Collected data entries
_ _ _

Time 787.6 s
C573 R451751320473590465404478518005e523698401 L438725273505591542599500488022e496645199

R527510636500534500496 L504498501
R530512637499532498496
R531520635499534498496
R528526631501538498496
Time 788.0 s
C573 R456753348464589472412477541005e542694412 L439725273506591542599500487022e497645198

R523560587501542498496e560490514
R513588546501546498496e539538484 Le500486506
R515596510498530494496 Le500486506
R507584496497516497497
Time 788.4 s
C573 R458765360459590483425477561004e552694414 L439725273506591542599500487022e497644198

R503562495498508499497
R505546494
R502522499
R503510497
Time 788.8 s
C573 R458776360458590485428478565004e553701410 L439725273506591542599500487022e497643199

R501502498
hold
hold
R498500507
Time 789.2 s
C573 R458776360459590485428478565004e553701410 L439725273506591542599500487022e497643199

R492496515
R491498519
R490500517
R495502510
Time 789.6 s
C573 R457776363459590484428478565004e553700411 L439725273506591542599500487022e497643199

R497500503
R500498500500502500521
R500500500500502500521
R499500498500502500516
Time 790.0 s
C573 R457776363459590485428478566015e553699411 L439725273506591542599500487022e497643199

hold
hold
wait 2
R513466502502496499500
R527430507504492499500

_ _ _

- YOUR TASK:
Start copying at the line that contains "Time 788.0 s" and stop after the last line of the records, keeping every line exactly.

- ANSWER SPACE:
Time 788.0 s
C573 R456753348464589472412477541005e542694412 L439725273506591542599500487022e497645198

R523560587501542498496e560490514
R513588546501546498496e539538484 Le500486506
R515596510498530494496 Le500486506
R507584496497516497497
Time 788.4 s
C573 R458765360459590483425477561004e552694414 L439725273506591542599500487022e497644198

R503562495498508499497
R505546494
R502522499
R503510497
Time 788.8 s
C573 R458776360458590485428478565004e553701410 L439725273506591542599500487022e497643199

R501502498
hold
hold
R498500507
Time 789.2 s
C573 R458776360459590485428478565004e553701410 L439725273506591542599500487022e497643199

R492496515
R491498519
R490500517
R495502510
Time 789.6 s
C573 R457776363459590484428478565004e553700411 L439725273506591542599500487022e497643199

R497500503
R500498500500502500521
R500500500500502500521
R499500498500502500516
Time 790.0 s
C573 R457776363459590485428478566015e553699411 L439725273506591542599500487022e497643199

hold
hold
wait 2
R513466502502496499500
R527430507504492499500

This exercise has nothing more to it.